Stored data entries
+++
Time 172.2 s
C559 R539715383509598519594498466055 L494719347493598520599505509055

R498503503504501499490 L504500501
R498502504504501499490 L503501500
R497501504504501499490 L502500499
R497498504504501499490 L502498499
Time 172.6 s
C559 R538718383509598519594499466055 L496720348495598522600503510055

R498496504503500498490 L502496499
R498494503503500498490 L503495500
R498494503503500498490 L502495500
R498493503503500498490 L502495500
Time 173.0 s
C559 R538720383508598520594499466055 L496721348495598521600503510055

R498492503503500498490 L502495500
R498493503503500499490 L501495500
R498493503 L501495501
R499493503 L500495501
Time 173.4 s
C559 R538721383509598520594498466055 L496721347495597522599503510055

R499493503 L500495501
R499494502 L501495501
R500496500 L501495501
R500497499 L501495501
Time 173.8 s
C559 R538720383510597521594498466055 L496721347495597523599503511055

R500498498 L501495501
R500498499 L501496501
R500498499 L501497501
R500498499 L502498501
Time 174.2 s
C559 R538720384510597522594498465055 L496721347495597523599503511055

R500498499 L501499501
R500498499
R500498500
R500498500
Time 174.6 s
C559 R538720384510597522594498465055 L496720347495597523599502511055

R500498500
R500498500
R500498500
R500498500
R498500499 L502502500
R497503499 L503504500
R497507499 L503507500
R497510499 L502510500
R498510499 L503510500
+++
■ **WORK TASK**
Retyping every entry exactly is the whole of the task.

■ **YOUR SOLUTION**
Time 172.2 s
C559 R539715383509598519594498466055 L494719347493598520599505509055

R498503503504501499490 L504500501
R498502504504501499490 L503501500
R497501504504501499490 L502500499
R497498504504501499490 L502498499
Time 172.6 s
C559 R538718383509598519594499466055 L496720348495598522600503510055

R498496504503500498490 L502496499
R498494503503500498490 L503495500
R498494503503500498490 L502495500
R498493503503500498490 L502495500
Time 173.0 s
C559 R538720383508598520594499466055 L496721348495598521600503510055

R498492503503500498490 L502495500
R498493503503500499490 L501495500
R498493503 L501495501
R499493503 L500495501
Time 173.4 s
C559 R538721383509598520594498466055 L496721347495597522599503510055

R499493503 L500495501
R499494502 L501495501
R500496500 L501495501
R500497499 L501495501
Time 173.8 s
C559 R538720383510597521594498466055 L496721347495597523599503511055

R500498498 L501495501
R500498499 L501496501
R500498499 L501497501
R500498499 L502498501
Time 174.2 s
C559 R538720384510597522594498465055 L496721347495597523599503511055

R500498499 L501499501
R500498499
R500498500
R500498500
Time 174.6 s
C559 R538720384510597522594498465055 L496720347495597523599502511055

R500498500
R500498500
R500498500
R500498500
R498500499 L502502500
R497503499 L503504500
R497507499 L503507500
R497510499 L502510500
R498510499 L503510500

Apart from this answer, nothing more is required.